Долгий, долгий день еще не кончился; до полуночи оставался час, то есть целая вечность. Я сел в машину и поехал по берегу моря; дорога была вся в ямах. Навстречу попадалось мало людей; они либо еще не осознали, что комендантский час отменен, либо боялись попасться на провокацию. Направо тянулся длинный ряд деревянных хижин на огороженных участках земли величиною с блюдце, где росло по нескольку пальм, а между ними поблескивали лужицы воды, как железки в куче хлама. Кое-где горела свеча, и вокруг сидели люди, склонившись над стаканами рома, как плакальщицы над гробом. Иногда доносились несмелые звуки музыки. Посреди дороги плясал какой-то старик, мне пришлось затормозить. Он подошел и захихикал сквозь стекло — в эту ночь в Порт-о-Пренсе все же нашелся человек, которому не было страшно. Я не разобрал, что он говорит на своем patois [местное наречие], и поехал дальше. Я уже больше двух лет не ездил к матушке Катрин, но сегодня я нуждался в ее услугах. Бессилие мучило меня, как проклятье, и мне нужна была ведьма, чтобы его снять. Я вспомнил девушку с Восточной 56-й улицы, а потом нехотя подумал о Марте, и это подогрело мою злость. Если бы она отдалась мне тогда, когда я хотел, ничего бы этого не понадобилось.

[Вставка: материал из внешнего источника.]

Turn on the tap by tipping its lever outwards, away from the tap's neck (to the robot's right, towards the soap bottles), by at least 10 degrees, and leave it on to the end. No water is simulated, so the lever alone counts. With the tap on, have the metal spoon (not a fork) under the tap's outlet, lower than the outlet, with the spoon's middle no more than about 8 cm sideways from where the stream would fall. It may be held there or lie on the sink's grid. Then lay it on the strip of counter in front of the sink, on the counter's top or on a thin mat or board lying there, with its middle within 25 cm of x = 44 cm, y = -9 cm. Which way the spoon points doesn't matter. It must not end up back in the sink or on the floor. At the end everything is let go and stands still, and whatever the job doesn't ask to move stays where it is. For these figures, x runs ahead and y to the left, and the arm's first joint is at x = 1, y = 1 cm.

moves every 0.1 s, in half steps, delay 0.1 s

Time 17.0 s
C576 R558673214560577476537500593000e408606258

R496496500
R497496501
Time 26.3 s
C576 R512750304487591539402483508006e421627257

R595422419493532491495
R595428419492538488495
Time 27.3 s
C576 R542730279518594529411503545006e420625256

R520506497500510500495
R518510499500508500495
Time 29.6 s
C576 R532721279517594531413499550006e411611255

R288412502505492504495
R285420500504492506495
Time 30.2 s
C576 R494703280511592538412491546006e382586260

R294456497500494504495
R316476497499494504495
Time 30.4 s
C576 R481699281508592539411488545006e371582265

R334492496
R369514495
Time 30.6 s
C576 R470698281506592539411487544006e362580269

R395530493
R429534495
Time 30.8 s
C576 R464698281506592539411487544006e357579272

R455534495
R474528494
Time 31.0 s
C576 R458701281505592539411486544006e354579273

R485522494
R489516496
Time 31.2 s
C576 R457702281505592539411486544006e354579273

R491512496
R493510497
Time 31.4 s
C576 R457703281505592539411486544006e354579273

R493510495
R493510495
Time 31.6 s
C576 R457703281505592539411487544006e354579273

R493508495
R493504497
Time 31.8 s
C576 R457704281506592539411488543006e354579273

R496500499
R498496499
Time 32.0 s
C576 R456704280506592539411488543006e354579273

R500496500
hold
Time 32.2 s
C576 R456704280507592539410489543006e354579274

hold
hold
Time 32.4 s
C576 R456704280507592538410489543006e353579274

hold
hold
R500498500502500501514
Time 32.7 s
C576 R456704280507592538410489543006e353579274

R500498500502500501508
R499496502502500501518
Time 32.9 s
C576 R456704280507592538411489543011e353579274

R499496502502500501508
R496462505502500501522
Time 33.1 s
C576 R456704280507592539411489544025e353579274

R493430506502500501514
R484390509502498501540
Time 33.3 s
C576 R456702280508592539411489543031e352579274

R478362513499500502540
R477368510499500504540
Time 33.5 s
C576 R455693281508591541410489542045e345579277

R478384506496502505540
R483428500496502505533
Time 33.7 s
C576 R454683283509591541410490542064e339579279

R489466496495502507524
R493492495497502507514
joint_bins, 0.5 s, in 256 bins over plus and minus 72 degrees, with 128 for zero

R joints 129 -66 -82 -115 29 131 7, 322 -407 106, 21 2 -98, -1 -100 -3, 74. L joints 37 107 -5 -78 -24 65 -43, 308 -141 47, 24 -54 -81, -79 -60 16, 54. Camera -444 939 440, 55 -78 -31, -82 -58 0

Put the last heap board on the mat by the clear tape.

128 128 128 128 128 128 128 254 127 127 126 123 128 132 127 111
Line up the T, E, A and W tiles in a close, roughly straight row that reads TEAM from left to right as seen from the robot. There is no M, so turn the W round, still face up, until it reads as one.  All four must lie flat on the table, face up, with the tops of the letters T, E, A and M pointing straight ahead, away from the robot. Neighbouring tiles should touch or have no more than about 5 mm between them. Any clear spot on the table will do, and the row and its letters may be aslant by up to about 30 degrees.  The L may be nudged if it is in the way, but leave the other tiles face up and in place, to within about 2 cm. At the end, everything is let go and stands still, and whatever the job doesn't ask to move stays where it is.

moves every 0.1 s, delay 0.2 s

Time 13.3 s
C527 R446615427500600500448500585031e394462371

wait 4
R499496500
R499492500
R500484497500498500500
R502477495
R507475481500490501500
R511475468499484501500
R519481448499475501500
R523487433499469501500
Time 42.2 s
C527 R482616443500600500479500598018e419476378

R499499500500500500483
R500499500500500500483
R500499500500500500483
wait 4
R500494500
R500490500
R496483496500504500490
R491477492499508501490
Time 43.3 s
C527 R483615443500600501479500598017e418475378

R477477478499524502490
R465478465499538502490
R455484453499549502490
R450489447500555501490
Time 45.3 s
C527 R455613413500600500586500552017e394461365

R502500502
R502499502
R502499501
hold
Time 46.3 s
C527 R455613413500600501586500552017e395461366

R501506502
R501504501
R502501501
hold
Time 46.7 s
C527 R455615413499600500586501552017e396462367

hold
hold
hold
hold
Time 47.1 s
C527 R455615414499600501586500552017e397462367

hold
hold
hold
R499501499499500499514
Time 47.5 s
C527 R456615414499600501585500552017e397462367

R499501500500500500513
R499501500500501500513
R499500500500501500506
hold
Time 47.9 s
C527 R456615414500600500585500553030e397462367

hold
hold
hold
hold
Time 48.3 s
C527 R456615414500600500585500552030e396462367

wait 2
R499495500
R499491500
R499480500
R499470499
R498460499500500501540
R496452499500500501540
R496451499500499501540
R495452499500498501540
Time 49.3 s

Как раз перед заведением матушки Катрин начинался развилок; асфальт, если его можно было так назвать, кончался (не хватило денег или кто-нибудь не получил свою мзду). Налево шло на юг главное шоссе, по которому не проедешь ни на чем, кроме вездехода. Я удивился, обнаружив в этом месте заставу, потому что с юга вторжения не ждали. Я стоял, пока меня обыскивали тщательнее обычного, под большим деревянным щитом, где значилось: «США — ГАИТИ. Совместный пятилетний план. Большое южное шоссе». Но американцы уехали, и от пятилетнего плана осталась только доска над стоячими лужами, над изрытой канавами дорогой, кучами щебня и остовом бульдозера, который никто не позаботился вытащить из грязи.
Когда меня отпустили, я свернул направо и подъехал к владениям матушки Катрин. Кругом стояла такая тишина, что я даже засомневался, стоит ли выходить из машины. Длинная низкая хижина, похожая на конюшню, разделенную на стойла, предназначалась для любовных утех. В главном здании, где матушка Катрин принимала гостей и угощала их напитками, горел свет, но ни музыки, ни танцев не было слышно. На минуту мной овладело искушение сохранить верность Марте, и я чуть было не уехал. Но я слишком долго волочил свою обиду по этим ухабам, чтобы теперь повернуть назад, и я осторожно зашагал по неосвещенному участку, испытывая отвращение к себе. По глупости я поставил машину фарами к стене хижины, поэтому шел в полной тьме и сразу же споткнулся о вездеход с выключенными огнями. За рулем кто-то спал. Я снова чуть не повернул назад, потому что в Порт-о-Пренсе почти ни у кого не было «джипов», кроме тонтон-макутов, а если тонтон-макуты сегодня веселятся с девочками матушки Катрин, там не место посторонним.